QuantZoo is a production-grade, open-source Python framework for systematic trading strategy research, backtesting, walk-forward validation, real-time streaming, portfolio management, and risk analytics. It is designed for reproducibility, extensibility, and professional quant development.
Problem Statement
Quantitative trading research is often fragmented:
- Tutorials and blog posts use inconsistent data formats and ad-hoc backtesting logic.
- Results are not reproducible due to different assumptions, data sources, and lack of standardized infrastructure.
- Comparing strategies fairly is difficult without a common engine for execution, risk, and reporting.
QuantZoo solves these problems by providing a unified strategy API, a modular backtesting engine, standardized data ingestion and reporting, and comprehensive validation tools.
Approach
System Architecture
┌────────────────────────┐    ┌────────────────────┐    ┌───────────────────┐
│   Data / Ingestion     │──▶ │   Backtesting /     │──▶ │  Portfolio Engine  │
│ (CSV, Parquet, APIs)   │    │   Execution Engine  │    │ (allocation, risk) │
└────────────────────────┘    └────────────────────┘    └───────────────────┘
    │                          │                         │
    │                          ▼                         ▼
    │                   ┌────────────────┐        ┌──────────────────┐
    │                   │   FastAPI /     │        │   Streamlit UI    │
    │                   │   Real-time     │        │   Dashboard /     │
    │                   │   Streaming     │        │   Visualization   │
    │                   └────────────────┘        └──────────────────┘
    ▼
   CLI (qz) — runs backtests, exports leaderboards, and writes results to DuckDBFlow:
- Ingest raw market and alternative data into standardized Parquet/DuckDB tables.
- Run strategies in the event-driven backtester (vectorized/pandas-based) with slippage and commission models.
- Persist backtest artifacts and performance leaderboards to DuckDB for fast analysis and reporting.
- Expose real-time streams and replay controls via FastAPI and a Streamlit dashboard.
Architecture Principles
- Modular Design: Each component (strategy, data, execution, metrics, reporting) is a separate module and can be replaced or extended independently.
- Strategy as Pure Function: Strategies are implemented as pure signal generators that produce signals from OHLCV data with no hidden state or side effects.
- Separation of Concerns: Strategy logic, execution simulation, analytics, and persistence are strictly decoupled.
- No Look-Ahead Bias: All indicators and metrics are computed using only historical information available at the time of the signal.
- Reproducibility: Deterministic results via seed control, pinned dependencies, and YAML experiment configurations.
- Extensibility: New strategies, indicators, and data sources can be added with minimal boilerplate.
Technology Stack
- Python 3.11+
- pandas, numpy — fast vectorized time-series operations
- scikit-learn — ML strategies and validation pipelines
- FastAPI — real-time/replay streaming backend
- Streamlit — interactive strategy/portfolio dashboard
- DuckDB & Parquet — scalable analytics and audit trail storage
- PyTest — unit, integration, and regression tests
- Docker & GitHub Actions — reproducible CI/CD and deployments
Core Components
- Strategies: Implementations live in strategies/and inherit from a smallStrategyinterface.
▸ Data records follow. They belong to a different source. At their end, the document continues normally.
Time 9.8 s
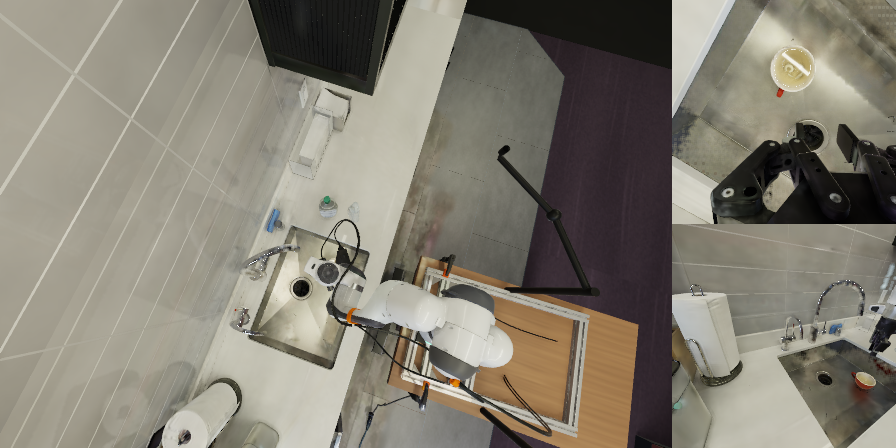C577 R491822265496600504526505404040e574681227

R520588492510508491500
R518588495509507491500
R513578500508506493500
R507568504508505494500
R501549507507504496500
Example strategies included: MNQ_808 (example), momentum, volatility breakout, pairs trading.
- Backtesting Engine: Event-driven, vectorized engine that supports position sizing, slippage, commissions, and realistic execution simulation.
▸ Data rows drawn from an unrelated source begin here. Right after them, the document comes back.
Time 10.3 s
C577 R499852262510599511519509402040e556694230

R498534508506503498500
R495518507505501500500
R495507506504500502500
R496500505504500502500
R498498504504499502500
- Portfolio Engine: Capital allocation across strategies with equal-weight, risk parity, volatility targeting, and scheduled rebalancing.
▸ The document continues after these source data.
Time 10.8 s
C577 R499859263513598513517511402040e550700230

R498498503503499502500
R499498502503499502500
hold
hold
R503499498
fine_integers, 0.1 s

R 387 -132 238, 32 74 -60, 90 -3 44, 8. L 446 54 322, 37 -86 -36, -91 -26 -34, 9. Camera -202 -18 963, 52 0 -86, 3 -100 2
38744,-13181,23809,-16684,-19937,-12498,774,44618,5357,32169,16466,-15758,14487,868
- CLI & Persistence: A command-line interface (qz) runs backtests, generates reports, and exports leaderboards. Results are persisted in DuckDB for efficient analytics.
- Metrics & Reporting: Standardized metrics (Sharpe, max drawdown, win rate, profit factor, historical VaR, expected shortfall) and markdown/image reports generated per backtest.
- Indicators: Strictly historical technical indicators (ATR, RSI, MACD, Bollinger Bands) implemented with no look-ahead.
- Data Layer: Pluggable loaders for CSV/Parquet, Yahoo Finance, Polygon, Alpha Vantage, and custom feeds with quality-cleaning (splits/dividends/missing data handling).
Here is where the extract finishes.